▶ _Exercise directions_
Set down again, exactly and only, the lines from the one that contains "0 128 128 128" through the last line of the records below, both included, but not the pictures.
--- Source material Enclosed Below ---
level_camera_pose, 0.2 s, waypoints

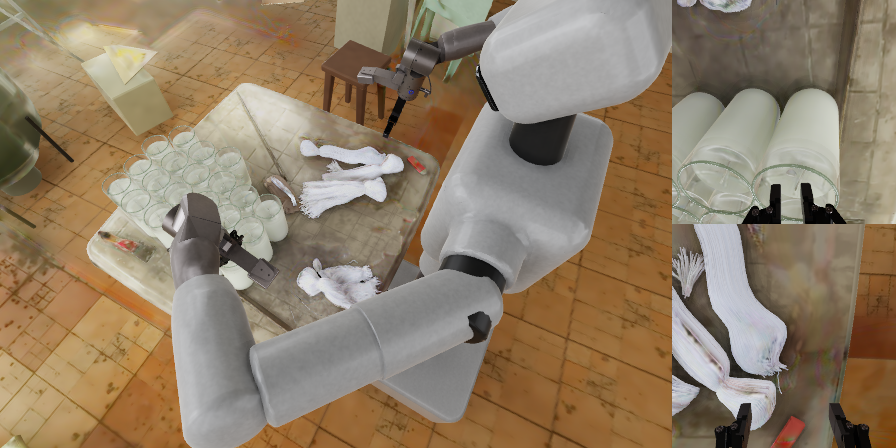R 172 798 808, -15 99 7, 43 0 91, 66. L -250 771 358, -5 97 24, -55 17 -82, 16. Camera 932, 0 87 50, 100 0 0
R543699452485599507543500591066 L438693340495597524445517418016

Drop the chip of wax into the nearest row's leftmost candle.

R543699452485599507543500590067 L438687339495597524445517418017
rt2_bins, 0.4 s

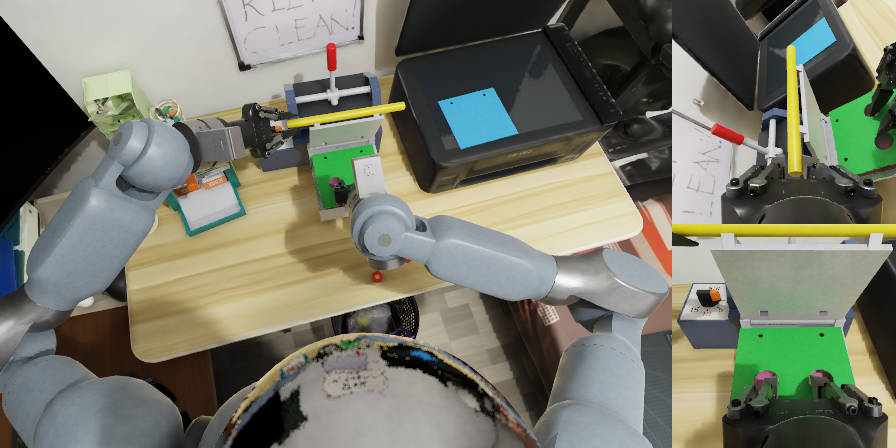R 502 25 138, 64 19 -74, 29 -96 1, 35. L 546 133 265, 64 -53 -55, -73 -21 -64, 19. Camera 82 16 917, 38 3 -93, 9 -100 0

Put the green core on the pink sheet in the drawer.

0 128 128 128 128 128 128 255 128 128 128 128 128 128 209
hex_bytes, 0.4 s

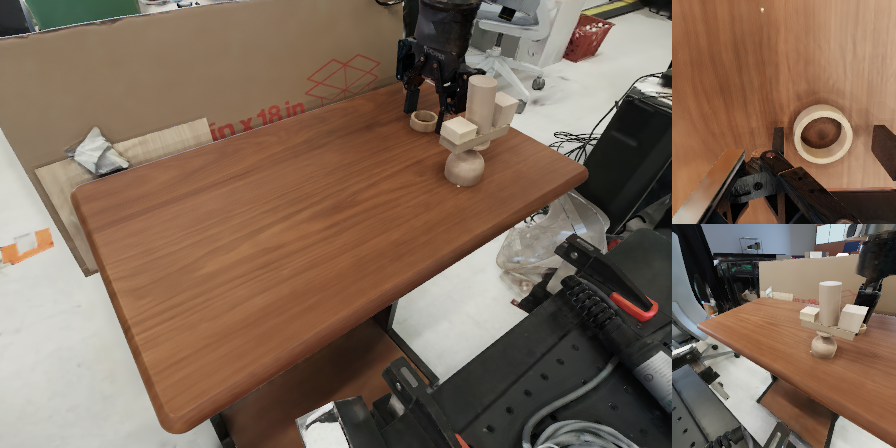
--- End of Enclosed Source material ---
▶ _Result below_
0 128 128 128 128 128 128 255 128 128 128 128 128 128 209
hex_bytes, 0.4 s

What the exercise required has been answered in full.